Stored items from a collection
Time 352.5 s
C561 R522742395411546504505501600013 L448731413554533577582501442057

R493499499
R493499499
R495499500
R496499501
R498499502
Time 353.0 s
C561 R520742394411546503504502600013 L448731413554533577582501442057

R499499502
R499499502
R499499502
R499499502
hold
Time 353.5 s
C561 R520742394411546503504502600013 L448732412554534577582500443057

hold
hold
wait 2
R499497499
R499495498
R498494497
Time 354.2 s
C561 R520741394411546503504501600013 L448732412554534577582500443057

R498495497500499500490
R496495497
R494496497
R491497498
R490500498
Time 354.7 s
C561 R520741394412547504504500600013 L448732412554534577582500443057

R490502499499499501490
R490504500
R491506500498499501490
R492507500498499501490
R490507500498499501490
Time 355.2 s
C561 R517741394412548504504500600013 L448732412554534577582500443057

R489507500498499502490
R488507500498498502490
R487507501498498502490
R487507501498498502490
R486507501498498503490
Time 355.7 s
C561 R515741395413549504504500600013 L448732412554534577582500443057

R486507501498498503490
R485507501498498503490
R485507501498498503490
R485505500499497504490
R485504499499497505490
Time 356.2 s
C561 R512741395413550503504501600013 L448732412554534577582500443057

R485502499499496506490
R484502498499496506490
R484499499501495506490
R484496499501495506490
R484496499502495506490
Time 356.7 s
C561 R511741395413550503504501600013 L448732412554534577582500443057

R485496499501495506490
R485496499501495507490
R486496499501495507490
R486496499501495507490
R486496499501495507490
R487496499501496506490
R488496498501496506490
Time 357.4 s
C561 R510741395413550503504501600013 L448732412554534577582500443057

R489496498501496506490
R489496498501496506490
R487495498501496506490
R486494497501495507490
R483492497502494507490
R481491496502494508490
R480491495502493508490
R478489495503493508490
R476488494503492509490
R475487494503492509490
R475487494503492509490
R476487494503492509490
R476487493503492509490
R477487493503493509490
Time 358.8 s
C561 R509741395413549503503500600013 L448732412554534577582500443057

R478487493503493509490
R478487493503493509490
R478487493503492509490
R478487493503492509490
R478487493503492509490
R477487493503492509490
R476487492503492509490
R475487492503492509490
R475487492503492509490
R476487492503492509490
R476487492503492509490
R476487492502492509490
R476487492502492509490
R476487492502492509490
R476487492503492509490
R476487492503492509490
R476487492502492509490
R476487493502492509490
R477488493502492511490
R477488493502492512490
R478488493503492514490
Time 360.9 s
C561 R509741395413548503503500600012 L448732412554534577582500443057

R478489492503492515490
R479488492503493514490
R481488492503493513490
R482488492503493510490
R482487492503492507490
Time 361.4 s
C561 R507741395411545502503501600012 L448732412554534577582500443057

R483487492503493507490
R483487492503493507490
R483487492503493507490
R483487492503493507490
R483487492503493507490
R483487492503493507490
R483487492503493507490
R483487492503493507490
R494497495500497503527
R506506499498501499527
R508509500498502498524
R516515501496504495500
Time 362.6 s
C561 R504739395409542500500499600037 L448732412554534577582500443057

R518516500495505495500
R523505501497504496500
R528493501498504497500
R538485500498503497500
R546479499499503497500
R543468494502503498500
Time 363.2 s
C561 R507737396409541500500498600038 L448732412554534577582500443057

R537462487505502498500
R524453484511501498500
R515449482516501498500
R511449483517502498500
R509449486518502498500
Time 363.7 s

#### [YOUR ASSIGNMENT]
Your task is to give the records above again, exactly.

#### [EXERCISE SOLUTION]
Time 352.5 s
C561 R522742395411546504505501600013 L448731413554533577582501442057

R493499499
R493499499
R495499500
R496499501
R498499502
Time 353.0 s
C561 R520742394411546503504502600013 L448731413554533577582501442057

R499499502
R499499502
R499499502
R499499502
hold
Time 353.5 s
C561 R520742394411546503504502600013 L448732412554534577582500443057

hold
hold
wait 2
R499497499
R499495498
R498494497
Time 354.2 s
C561 R520741394411546503504501600013 L448732412554534577582500443057

R498495497500499500490
R496495497
R494496497
R491497498
R490500498
Time 354.7 s
C561 R520741394412547504504500600013 L448732412554534577582500443057

R490502499499499501490
R490504500
R491506500498499501490
R492507500498499501490
R490507500498499501490
Time 355.2 s
C561 R517741394412548504504500600013 L448732412554534577582500443057

R489507500498499502490
R488507500498498502490
R487507501498498502490
R487507501498498502490
R486507501498498503490
Time 355.7 s
C561 R515741395413549504504500600013 L448732412554534577582500443057

R486507501498498503490
R485507501498498503490
R485507501498498503490
R485505500499497504490
R485504499499497505490
Time 356.2 s
C561 R512741395413550503504501600013 L448732412554534577582500443057

R485502499499496506490
R484502498499496506490
R484499499501495506490
R484496499501495506490
R484496499502495506490
Time 356.7 s
C561 R511741395413550503504501600013 L448732412554534577582500443057

R485496499501495506490
R485496499501495507490
R486496499501495507490
R486496499501495507490
R486496499501495507490
R487496499501496506490
R488496498501496506490
Time 357.4 s
C561 R510741395413550503504501600013 L448732412554534577582500443057

R489496498501496506490
R489496498501496506490
R487495498501496506490
R486494497501495507490
R483492497502494507490
R481491496502494508490
R480491495502493508490
R478489495503493508490
R476488494503492509490
R475487494503492509490
R475487494503492509490
R476487494503492509490
R476487493503492509490
R477487493503493509490
Time 358.8 s
C561 R509741395413549503503500600013 L448732412554534577582500443057

R478487493503493509490
R478487493503493509490
R478487493503492509490
R478487493503492509490
R478487493503492509490
R477487493503492509490
R476487492503492509490
R475487492503492509490
R475487492503492509490
R476487492503492509490
R476487492503492509490
R476487492502492509490
R476487492502492509490
R476487492502492509490
R476487492503492509490
R476487492503492509490
R476487492502492509490
R476487493502492509490
R477488493502492511490
R477488493502492512490
R478488493503492514490
Time 360.9 s
C561 R509741395413548503503500600012 L448732412554534577582500443057

R478489492503492515490
R479488492503493514490
R481488492503493513490
R482488492503493510490
R482487492503492507490
Time 361.4 s
C561 R507741395411545502503501600012 L448732412554534577582500443057

R483487492503493507490
R483487492503493507490
R483487492503493507490
R483487492503493507490
R483487492503493507490
R483487492503493507490
R483487492503493507490
R483487492503493507490
R494497495500497503527
R506506499498501499527
R508509500498502498524
R516515501496504495500
Time 362.6 s
C561 R504739395409542500500499600037 L448732412554534577582500443057

R518516500495505495500
R523505501497504496500
R528493501498504497500
R538485500498503497500
R546479499499503497500
R543468494502503498500
Time 363.2 s
C561 R507737396409541500500498600038 L448732412554534577582500443057

R537462487505502498500
R524453484511501498500
R515449482516501498500
R511449483517502498500
R509449486518502498500
Time 363.7 s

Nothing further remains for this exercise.